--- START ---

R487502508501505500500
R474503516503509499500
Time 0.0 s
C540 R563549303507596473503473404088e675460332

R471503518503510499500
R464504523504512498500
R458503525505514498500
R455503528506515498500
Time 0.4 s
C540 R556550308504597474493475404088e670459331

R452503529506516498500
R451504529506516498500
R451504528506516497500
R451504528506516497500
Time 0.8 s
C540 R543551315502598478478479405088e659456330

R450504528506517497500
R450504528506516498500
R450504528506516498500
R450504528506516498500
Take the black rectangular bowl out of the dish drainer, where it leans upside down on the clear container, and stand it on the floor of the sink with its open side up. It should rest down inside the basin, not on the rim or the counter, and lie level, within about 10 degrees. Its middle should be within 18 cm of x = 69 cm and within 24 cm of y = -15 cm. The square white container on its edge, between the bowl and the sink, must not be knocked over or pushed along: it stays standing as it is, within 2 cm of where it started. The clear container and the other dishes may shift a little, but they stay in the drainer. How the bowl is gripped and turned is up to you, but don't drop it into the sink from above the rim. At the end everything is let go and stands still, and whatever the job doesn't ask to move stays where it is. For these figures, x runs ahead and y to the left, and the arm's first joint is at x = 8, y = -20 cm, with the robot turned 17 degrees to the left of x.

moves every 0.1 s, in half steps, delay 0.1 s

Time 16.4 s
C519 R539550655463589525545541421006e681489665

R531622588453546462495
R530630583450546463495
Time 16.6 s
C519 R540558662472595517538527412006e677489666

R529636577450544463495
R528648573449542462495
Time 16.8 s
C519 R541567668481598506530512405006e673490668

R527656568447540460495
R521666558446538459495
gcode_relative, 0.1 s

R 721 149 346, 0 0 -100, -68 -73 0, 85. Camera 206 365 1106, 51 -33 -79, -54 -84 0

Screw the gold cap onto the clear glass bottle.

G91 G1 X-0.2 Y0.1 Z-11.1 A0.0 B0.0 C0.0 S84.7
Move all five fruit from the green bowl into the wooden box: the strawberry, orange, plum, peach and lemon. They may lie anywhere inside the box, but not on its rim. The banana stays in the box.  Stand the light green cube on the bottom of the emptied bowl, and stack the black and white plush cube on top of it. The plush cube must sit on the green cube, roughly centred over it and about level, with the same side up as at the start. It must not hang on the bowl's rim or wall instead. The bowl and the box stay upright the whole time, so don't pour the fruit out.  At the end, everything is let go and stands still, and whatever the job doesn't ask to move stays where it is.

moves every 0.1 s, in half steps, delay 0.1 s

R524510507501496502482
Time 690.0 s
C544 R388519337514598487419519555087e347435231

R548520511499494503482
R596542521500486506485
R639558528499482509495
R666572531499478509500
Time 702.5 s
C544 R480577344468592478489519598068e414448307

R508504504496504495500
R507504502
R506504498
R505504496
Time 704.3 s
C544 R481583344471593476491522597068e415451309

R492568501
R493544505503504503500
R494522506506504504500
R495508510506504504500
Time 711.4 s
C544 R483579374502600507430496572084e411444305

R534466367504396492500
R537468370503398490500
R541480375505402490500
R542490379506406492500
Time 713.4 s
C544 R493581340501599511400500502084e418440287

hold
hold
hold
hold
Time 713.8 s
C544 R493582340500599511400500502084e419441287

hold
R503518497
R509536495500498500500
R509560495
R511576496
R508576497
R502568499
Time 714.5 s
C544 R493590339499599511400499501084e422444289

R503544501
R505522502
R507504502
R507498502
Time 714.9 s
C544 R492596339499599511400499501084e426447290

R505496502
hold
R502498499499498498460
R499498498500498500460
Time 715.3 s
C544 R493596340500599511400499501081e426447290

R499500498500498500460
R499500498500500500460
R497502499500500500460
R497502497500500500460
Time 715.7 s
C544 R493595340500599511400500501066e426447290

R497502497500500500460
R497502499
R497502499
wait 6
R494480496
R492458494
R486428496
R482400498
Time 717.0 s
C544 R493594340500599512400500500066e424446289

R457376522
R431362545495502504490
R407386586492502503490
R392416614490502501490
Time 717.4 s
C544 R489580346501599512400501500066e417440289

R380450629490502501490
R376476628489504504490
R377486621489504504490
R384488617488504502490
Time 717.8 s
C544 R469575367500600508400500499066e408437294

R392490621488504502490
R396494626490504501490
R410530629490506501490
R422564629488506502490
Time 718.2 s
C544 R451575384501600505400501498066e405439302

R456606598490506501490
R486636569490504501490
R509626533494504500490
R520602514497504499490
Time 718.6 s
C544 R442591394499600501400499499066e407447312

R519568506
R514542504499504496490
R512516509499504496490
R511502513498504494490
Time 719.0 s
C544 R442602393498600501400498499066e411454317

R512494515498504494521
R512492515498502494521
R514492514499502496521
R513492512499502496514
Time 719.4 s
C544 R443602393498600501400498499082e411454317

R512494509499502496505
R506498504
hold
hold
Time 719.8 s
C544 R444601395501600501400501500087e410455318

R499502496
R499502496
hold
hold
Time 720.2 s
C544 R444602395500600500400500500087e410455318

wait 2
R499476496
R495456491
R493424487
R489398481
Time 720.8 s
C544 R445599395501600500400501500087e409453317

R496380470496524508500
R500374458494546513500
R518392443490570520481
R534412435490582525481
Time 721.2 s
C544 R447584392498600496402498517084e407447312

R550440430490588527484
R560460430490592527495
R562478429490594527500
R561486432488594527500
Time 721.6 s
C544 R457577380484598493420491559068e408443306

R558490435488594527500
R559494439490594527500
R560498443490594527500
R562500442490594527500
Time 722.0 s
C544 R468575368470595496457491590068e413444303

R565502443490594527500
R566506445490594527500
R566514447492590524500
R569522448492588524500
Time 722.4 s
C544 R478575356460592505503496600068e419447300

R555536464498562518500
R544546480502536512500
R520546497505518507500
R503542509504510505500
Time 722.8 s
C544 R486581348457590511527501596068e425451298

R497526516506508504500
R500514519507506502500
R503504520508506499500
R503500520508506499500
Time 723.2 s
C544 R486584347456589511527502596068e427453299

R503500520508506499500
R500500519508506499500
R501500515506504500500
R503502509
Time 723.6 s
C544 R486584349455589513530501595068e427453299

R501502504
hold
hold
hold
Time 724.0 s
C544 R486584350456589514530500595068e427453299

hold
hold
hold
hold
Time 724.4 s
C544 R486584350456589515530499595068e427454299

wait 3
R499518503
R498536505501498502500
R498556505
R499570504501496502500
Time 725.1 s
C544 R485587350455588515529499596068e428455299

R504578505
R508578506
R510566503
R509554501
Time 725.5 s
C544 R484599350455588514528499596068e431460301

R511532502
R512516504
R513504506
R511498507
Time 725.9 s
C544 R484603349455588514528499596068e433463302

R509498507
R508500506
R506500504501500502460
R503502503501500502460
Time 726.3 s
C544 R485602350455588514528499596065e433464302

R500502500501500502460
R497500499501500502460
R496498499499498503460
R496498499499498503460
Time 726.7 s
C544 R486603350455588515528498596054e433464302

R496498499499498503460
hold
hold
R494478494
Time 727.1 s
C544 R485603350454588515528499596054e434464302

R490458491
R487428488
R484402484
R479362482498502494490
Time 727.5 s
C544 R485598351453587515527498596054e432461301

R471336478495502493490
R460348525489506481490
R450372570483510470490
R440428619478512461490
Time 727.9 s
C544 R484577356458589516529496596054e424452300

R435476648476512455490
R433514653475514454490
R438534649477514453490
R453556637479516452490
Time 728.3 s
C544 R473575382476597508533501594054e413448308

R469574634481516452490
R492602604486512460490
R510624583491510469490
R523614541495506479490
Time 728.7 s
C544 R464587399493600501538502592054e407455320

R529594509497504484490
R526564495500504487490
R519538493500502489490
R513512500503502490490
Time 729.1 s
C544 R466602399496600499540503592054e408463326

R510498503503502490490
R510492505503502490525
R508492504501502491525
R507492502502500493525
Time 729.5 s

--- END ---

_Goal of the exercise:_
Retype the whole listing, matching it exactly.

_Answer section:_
R487502508501505500500
R474503516503509499500
Time 0.0 s
C540 R563549303507596473503473404088e675460332

R471503518503510499500
R464504523504512498500
R458503525505514498500
R455503528506515498500
Time 0.4 s
C540 R556550308504597474493475404088e670459331

R452503529506516498500
R451504529506516498500
R451504528506516497500
R451504528506516497500
Time 0.8 s
C540 R543551315502598478478479405088e659456330

R450504528506517497500
R450504528506516498500
R450504528506516498500
R450504528506516498500
Take the black rectangular bowl out of the dish drainer, where it leans upside down on the clear container, and stand it on the floor of the sink with its open side up. It should rest down inside the basin, not on the rim or the counter, and lie level, within about 10 degrees. Its middle should be within 18 cm of x = 69 cm and within 24 cm of y = -15 cm. The square white container on its edge, between the bowl and the sink, must not be knocked over or pushed along: it stays standing as it is, within 2 cm of where it started. The clear container and the other dishes may shift a little, but they stay in the drainer. How the bowl is gripped and turned is up to you, but don't drop it into the sink from above the rim. At the end everything is let go and stands still, and whatever the job doesn't ask to move stays where it is. For these figures, x runs ahead and y to the left, and the arm's first joint is at x = 8, y = -20 cm, with the robot turned 17 degrees to the left of x.

moves every 0.1 s, in half steps, delay 0.1 s

Time 16.4 s
C519 R539550655463589525545541421006e681489665

R531622588453546462495
R530630583450546463495
Time 16.6 s
C519 R540558662472595517538527412006e677489666

R529636577450544463495
R528648573449542462495
Time 16.8 s
C519 R541567668481598506530512405006e673490668

R527656568447540460495
R521666558446538459495
gcode_relative, 0.1 s

R 721 149 346, 0 0 -100, -68 -73 0, 85. Camera 206 365 1106, 51 -33 -79, -54 -84 0

Screw the gold cap onto the clear glass bottle.

G91 G1 X-0.2 Y0.1 Z-11.1 A0.0 B0.0 C0.0 S84.7
Move all five fruit from the green bowl into the wooden box: the strawberry, orange, plum, peach and lemon. They may lie anywhere inside the box, but not on its rim. The banana stays in the box.  Stand the light green cube on the bottom of the emptied bowl, and stack the black and white plush cube on top of it. The plush cube must sit on the green cube, roughly centred over it and about level, with the same side up as at the start. It must not hang on the bowl's rim or wall instead. The bowl and the box stay upright the whole time, so don't pour the fruit out.  At the end, everything is let go and stands still, and whatever the job doesn't ask to move stays where it is.

moves every 0.1 s, in half steps, delay 0.1 s

R524510507501496502482
Time 690.0 s
C544 R388519337514598487419519555087e347435231

R548520511499494503482
R596542521500486506485
R639558528499482509495
R666572531499478509500
Time 702.5 s
C544 R480577344468592478489519598068e414448307

R508504504496504495500
R507504502
R506504498
R505504496
Time 704.3 s
C544 R481583344471593476491522597068e415451309

R492568501
R493544505503504503500
R494522506506504504500
R495508510506504504500
Time 711.4 s
C544 R483579374502600507430496572084e411444305

R534466367504396492500
R537468370503398490500
R541480375505402490500
R542490379506406492500
Time 713.4 s
C544 R493581340501599511400500502084e418440287

hold
hold
hold
hold
Time 713.8 s
C544 R493582340500599511400500502084e419441287

hold
R503518497
R509536495500498500500
R509560495
R511576496
R508576497
R502568499
Time 714.5 s
C544 R493590339499599511400499501084e422444289

R503544501
R505522502
R507504502
R507498502
Time 714.9 s
C544 R492596339499599511400499501084e426447290

R505496502
hold
R502498499499498498460
R499498498500498500460
Time 715.3 s
C544 R493596340500599511400499501081e426447290

R499500498500498500460
R499500498500500500460
R497502499500500500460
R497502497500500500460
Time 715.7 s
C544 R493595340500599511400500501066e426447290

R497502497500500500460
R497502499
R497502499
wait 6
R494480496
R492458494
R486428496
R482400498
Time 717.0 s
C544 R493594340500599512400500500066e424446289

R457376522
R431362545495502504490
R407386586492502503490
R392416614490502501490
Time 717.4 s
C544 R489580346501599512400501500066e417440289

R380450629490502501490
R376476628489504504490
R377486621489504504490
R384488617488504502490
Time 717.8 s
C544 R469575367500600508400500499066e408437294

R392490621488504502490
R396494626490504501490
R410530629490506501490
R422564629488506502490
Time 718.2 s
C544 R451575384501600505400501498066e405439302

R456606598490506501490
R486636569490504501490
R509626533494504500490
R520602514497504499490
Time 718.6 s
C544 R442591394499600501400499499066e407447312

R519568506
R514542504499504496490
R512516509499504496490
R511502513498504494490
Time 719.0 s
C544 R442602393498600501400498499066e411454317

R512494515498504494521
R512492515498502494521
R514492514499502496521
R513492512499502496514
Time 719.4 s
C544 R443602393498600501400498499082e411454317

R512494509499502496505
R506498504
hold
hold
Time 719.8 s
C544 R444601395501600501400501500087e410455318

R499502496
R499502496
hold
hold
Time 720.2 s
C544 R444602395500600500400500500087e410455318

wait 2
R499476496
R495456491
R493424487
R489398481
Time 720.8 s
C544 R445599395501600500400501500087e409453317

R496380470496524508500
R500374458494546513500
R518392443490570520481
R534412435490582525481
Time 721.2 s
C544 R447584392498600496402498517084e407447312

R550440430490588527484
R560460430490592527495
R562478429490594527500
R561486432488594527500
Time 721.6 s
C544 R457577380484598493420491559068e408443306

R558490435488594527500
R559494439490594527500
R560498443490594527500
R562500442490594527500
Time 722.0 s
C544 R468575368470595496457491590068e413444303

R565502443490594527500
R566506445490594527500
R566514447492590524500
R569522448492588524500
Time 722.4 s
C544 R478575356460592505503496600068e419447300

R555536464498562518500
R544546480502536512500
R520546497505518507500
R503542509504510505500
Time 722.8 s
C544 R486581348457590511527501596068e425451298

R497526516506508504500
R500514519507506502500
R503504520508506499500
R503500520508506499500
Time 723.2 s
C544 R486584347456589511527502596068e427453299

R503500520508506499500
R500500519508506499500
R501500515506504500500
R503502509
Time 723.6 s
C544 R486584349455589513530501595068e427453299

R501502504
hold
hold
hold
Time 724.0 s
C544 R486584350456589514530500595068e427453299

hold
hold
hold
hold
Time 724.4 s
C544 R486584350456589515530499595068e427454299

wait 3
R499518503
R498536505501498502500
R498556505
R499570504501496502500
Time 725.1 s
C544 R485587350455588515529499596068e428455299

R504578505
R508578506
R510566503
R509554501
Time 725.5 s
C544 R484599350455588514528499596068e431460301

R511532502
R512516504
R513504506
R511498507
Time 725.9 s
C544 R484603349455588514528499596068e433463302

R509498507
R508500506
R506500504501500502460
R503502503501500502460
Time 726.3 s
C544 R485602350455588514528499596065e433464302

R500502500501500502460
R497500499501500502460
R496498499499498503460
R496498499499498503460
Time 726.7 s
C544 R486603350455588515528498596054e433464302

R496498499499498503460
hold
hold
R494478494
Time 727.1 s
C544 R485603350454588515528499596054e434464302

R490458491
R487428488
R484402484
R479362482498502494490
Time 727.5 s
C544 R485598351453587515527498596054e432461301

R471336478495502493490
R460348525489506481490
R450372570483510470490
R440428619478512461490
Time 727.9 s
C544 R484577356458589516529496596054e424452300

R435476648476512455490
R433514653475514454490
R438534649477514453490
R453556637479516452490
Time 728.3 s
C544 R473575382476597508533501594054e413448308

R469574634481516452490
R492602604486512460490
R510624583491510469490
R523614541495506479490
Time 728.7 s
C544 R464587399493600501538502592054e407455320

R529594509497504484490
R526564495500504487490
R519538493500502489490
R513512500503502490490
Time 729.1 s
C544 R466602399496600499540503592054e408463326

R510498503503502490490
R510492505503502490525
R508492504501502491525
R507492502502500493525
Time 729.5 s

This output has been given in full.